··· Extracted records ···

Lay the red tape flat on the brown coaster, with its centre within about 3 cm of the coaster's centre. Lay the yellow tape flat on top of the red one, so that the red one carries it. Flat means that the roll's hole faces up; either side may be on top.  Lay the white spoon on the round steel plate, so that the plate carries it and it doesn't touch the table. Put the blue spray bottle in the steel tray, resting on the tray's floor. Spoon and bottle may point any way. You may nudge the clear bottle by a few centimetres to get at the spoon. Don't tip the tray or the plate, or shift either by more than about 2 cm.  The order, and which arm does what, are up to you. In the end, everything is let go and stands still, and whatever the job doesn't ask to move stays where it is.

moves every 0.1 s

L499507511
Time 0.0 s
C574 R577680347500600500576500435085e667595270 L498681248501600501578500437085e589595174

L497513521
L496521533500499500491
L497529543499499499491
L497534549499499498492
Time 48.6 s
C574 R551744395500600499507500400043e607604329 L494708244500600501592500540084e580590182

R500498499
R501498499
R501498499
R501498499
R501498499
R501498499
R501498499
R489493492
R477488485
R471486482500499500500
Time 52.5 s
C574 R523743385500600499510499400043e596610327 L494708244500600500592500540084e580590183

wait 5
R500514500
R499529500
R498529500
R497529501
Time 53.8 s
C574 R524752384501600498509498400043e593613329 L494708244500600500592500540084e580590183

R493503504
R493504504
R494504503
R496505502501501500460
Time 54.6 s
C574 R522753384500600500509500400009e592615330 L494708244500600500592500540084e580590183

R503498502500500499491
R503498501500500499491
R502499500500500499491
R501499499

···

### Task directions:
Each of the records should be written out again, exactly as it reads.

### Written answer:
Lay the red tape flat on the brown coaster, with its centre within about 3 cm of the coaster's centre. Lay the yellow tape flat on top of the red one, so that the red one carries it. Flat means that the roll's hole faces up; either side may be on top.  Lay the white spoon on the round steel plate, so that the plate carries it and it doesn't touch the table. Put the blue spray bottle in the steel tray, resting on the tray's floor. Spoon and bottle may point any way. You may nudge the clear bottle by a few centimetres to get at the spoon. Don't tip the tray or the plate, or shift either by more than about 2 cm.  The order, and which arm does what, are up to you. In the end, everything is let go and stands still, and whatever the job doesn't ask to move stays where it is.

moves every 0.1 s

L499507511
Time 0.0 s
C574 R577680347500600500576500435085e667595270 L498681248501600501578500437085e589595174

L497513521
L496521533500499500491
L497529543499499499491
L497534549499499498492
Time 48.6 s
C574 R551744395500600499507500400043e607604329 L494708244500600501592500540084e580590182

R500498499
R501498499
R501498499
R501498499
R501498499
R501498499
R501498499
R489493492
R477488485
R471486482500499500500
Time 52.5 s
C574 R523743385500600499510499400043e596610327 L494708244500600500592500540084e580590183

wait 5
R500514500
R499529500
R498529500
R497529501
Time 53.8 s
C574 R524752384501600498509498400043e593613329 L494708244500600500592500540084e580590183

R493503504
R493504504
R494504503
R496505502501501500460
Time 54.6 s
C574 R522753384500600500509500400009e592615330 L494708244500600500592500540084e580590183

R503498502500500499491
R503498501500500499491
R502499500500500499491
R501499499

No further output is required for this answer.